Seus defensores argumentam que elas podem trazer mais recursos para o SUS, mas uma investigação atenta sugere outro cenário. Dados reunidos por Fabíola Sulpino Vieira, coordenadora de saúde do Ipea, apontam que o crescimento das emendas – que já chegam a 11,4% do orçamento federal do SUS – não adicionou verbas. Trata-se apenas de uma realocação de recursos. Parte destes deixa de ser definida pelo Ministério da Saúde e passa a ser destinada pelos parlamentares. “O piso da saúde, que já virou teto, tem tido maiores parcelas alocadas por emendas”, afirma.

Seus efeitos também são políticos. “A centralidade do Executivo está se dissipando e os ministérios estão fragilizados na capacidade de articular”, alerta Frederico Bertholini, cientista político e professor da UnB. Ele chamou atenção para a atual tendência dos gestores municipais já não buscarem recursos nas pastas federais, mas nos gabinetes do Congresso Nacional, tendo em vista a maior flexibilidade dos recursos das emendas parlamentares. “Os gestores vão querer menos responsabilidades e mais capacidade de colocar o dinheiro onde querem”, aponta.

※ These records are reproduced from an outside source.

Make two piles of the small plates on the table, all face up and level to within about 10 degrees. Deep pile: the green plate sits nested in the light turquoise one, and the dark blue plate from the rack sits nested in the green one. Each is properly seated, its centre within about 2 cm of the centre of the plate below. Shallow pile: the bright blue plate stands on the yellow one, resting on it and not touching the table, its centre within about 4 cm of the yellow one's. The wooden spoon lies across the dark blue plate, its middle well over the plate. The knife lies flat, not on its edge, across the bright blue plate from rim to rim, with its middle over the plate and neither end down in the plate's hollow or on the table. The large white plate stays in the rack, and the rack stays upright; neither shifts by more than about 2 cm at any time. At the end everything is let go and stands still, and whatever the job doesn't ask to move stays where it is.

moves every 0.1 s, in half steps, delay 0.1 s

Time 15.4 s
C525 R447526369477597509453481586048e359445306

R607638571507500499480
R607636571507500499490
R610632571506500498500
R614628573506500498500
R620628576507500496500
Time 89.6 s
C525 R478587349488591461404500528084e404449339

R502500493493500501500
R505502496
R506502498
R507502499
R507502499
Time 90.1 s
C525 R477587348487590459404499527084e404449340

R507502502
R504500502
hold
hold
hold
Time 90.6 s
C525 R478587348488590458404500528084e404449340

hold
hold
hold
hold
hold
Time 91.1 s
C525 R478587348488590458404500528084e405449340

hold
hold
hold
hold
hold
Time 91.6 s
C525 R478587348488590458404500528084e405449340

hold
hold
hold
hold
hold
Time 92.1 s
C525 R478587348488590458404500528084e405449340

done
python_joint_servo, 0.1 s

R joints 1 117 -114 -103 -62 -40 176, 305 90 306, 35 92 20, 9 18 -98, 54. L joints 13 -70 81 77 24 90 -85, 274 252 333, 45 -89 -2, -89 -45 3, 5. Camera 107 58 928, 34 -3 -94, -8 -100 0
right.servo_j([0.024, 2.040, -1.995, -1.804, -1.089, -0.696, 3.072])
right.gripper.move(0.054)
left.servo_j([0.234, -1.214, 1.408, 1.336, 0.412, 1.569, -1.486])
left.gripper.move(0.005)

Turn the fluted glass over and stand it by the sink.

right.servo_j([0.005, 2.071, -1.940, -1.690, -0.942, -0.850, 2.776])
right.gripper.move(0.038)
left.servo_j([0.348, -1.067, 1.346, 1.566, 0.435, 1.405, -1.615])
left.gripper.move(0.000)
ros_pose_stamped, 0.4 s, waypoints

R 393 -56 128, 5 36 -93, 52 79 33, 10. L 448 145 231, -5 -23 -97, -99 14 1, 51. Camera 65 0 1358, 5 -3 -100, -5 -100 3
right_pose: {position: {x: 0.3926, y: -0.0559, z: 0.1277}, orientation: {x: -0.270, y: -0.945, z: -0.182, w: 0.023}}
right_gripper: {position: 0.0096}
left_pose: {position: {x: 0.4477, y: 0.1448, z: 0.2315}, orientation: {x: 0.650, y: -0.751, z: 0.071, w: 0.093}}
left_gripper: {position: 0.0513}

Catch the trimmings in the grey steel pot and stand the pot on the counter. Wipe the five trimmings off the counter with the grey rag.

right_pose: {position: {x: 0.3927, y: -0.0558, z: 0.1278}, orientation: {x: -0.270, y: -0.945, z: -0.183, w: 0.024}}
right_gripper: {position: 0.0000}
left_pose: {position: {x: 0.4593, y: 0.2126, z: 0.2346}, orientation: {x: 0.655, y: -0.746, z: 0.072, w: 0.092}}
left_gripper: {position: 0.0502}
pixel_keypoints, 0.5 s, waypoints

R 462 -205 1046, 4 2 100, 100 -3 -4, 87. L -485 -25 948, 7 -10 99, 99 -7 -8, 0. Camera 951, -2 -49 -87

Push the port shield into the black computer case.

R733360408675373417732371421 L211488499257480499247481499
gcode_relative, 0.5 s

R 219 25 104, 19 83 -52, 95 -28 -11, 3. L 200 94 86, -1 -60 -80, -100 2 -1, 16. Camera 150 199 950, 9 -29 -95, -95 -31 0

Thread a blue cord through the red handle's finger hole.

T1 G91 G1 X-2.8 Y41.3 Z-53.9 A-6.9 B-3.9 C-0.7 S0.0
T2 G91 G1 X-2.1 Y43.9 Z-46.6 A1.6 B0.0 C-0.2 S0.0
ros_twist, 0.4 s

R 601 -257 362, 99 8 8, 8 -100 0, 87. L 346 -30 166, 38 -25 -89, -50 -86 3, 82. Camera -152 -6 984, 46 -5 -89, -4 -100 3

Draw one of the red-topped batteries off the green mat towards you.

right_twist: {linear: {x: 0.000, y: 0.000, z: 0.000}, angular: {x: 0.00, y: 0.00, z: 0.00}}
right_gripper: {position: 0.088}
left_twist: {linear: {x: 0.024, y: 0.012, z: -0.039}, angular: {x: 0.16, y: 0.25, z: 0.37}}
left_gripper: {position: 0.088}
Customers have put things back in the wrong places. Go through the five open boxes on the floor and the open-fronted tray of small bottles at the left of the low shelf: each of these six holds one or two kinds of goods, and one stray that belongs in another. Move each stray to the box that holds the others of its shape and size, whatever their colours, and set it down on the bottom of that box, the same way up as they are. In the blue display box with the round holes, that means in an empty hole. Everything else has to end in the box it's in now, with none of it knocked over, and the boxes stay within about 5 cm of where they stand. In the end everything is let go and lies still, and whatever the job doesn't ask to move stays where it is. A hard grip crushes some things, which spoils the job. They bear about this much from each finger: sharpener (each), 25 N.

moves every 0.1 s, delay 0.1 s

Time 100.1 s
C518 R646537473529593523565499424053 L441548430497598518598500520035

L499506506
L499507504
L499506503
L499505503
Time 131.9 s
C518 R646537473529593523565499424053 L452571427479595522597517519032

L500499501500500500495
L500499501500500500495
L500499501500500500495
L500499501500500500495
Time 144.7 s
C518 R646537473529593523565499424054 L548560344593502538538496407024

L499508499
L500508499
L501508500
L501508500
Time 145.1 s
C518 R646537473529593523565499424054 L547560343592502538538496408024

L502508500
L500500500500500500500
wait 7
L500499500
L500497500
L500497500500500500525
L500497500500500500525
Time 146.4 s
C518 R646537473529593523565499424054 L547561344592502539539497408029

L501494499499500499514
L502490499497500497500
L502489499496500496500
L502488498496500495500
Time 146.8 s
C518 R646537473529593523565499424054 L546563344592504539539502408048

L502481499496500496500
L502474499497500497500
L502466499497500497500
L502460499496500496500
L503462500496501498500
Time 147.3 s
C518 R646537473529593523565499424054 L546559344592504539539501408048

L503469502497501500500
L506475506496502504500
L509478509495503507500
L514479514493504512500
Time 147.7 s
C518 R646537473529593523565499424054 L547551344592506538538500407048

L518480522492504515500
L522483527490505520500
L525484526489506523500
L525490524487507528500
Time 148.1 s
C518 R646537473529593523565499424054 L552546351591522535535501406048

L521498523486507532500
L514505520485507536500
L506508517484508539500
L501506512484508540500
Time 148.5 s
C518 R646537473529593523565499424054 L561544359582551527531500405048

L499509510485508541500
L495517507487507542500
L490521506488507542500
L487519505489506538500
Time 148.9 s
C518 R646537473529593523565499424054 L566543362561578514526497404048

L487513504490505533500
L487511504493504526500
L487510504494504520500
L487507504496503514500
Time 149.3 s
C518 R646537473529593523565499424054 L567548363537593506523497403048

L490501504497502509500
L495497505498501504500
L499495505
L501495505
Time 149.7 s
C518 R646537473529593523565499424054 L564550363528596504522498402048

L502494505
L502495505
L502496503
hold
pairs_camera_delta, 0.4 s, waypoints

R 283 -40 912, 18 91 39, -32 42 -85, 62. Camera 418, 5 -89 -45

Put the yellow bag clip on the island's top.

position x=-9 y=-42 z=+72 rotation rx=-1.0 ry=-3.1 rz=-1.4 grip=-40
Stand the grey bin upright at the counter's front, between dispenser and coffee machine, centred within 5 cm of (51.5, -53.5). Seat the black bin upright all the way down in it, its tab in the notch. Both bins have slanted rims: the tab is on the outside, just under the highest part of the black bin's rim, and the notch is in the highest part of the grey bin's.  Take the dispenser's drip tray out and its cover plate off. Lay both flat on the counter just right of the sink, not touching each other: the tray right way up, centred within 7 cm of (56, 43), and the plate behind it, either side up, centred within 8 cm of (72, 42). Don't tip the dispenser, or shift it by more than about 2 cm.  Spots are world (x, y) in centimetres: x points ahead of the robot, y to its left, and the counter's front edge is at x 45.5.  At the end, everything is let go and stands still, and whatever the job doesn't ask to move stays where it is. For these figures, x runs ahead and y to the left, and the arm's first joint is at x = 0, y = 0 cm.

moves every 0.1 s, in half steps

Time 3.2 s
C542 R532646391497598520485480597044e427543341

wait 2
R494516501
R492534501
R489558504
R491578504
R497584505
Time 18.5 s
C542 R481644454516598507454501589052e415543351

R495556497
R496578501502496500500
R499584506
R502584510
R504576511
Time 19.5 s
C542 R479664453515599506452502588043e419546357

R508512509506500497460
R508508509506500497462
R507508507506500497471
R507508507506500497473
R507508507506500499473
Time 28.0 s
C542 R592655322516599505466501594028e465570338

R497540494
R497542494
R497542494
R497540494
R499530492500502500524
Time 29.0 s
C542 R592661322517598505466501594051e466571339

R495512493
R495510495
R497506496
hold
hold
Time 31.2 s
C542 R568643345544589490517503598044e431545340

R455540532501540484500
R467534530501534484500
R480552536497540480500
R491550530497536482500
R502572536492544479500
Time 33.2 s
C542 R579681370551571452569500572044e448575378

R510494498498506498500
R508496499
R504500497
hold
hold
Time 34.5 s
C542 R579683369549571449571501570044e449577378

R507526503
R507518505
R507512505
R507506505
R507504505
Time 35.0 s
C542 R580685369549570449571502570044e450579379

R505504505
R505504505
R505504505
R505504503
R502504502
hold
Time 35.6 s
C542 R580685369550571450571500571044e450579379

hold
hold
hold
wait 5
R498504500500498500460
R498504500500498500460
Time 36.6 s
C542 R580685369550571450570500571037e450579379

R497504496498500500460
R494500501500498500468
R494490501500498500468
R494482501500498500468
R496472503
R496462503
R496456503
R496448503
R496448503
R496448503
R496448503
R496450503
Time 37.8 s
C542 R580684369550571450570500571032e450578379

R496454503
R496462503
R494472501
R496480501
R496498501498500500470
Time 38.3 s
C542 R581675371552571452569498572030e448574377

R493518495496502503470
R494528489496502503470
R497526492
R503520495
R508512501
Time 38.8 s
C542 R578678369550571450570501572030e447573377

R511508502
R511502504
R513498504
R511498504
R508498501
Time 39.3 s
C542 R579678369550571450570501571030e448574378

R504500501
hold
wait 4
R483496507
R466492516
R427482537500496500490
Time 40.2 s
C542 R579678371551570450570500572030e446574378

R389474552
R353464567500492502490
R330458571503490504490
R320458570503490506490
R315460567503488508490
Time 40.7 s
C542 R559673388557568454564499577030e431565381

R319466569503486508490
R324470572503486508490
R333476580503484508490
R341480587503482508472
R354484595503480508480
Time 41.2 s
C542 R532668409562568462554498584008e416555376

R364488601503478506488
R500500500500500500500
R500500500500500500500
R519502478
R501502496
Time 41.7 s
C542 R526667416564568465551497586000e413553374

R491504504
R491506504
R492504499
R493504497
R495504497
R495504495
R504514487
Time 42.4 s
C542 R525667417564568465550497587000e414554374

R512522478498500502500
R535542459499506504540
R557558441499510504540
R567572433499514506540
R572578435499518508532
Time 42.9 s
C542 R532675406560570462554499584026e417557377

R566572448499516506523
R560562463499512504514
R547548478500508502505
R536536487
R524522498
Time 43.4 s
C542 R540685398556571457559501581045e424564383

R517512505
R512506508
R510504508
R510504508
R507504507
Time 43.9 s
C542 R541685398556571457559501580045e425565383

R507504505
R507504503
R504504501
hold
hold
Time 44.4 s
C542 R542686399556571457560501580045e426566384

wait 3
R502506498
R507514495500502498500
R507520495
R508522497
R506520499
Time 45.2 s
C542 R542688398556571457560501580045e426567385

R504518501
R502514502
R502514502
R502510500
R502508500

O Ministério da Saúde já sofre dificuldades para controlar a orientação de recursos.

É um cenário de perigos, especialmente para a integralidade do cuidado, diz Fabíola: “Quem recebe uma montanha de recursos não vai dividir com o município ao lado, mesmo que ele precise mais, já que as emendas não têm pactuação e não levam em conta os critérios legais de rateio, que buscam diminuir as disparidades regionais”. 

A apropriação particular de recursos públicos também causa preocupação, já que entre 2019 e 2024 cresceu enormemente a parcela das emendas cujo beneficiário final é uma instituição privada sem fins lucrativos, ela explica. “Se não lidarmos com isso, vamos ter um sistema descoordenado”, concluiu a pesquisadora do Ipea.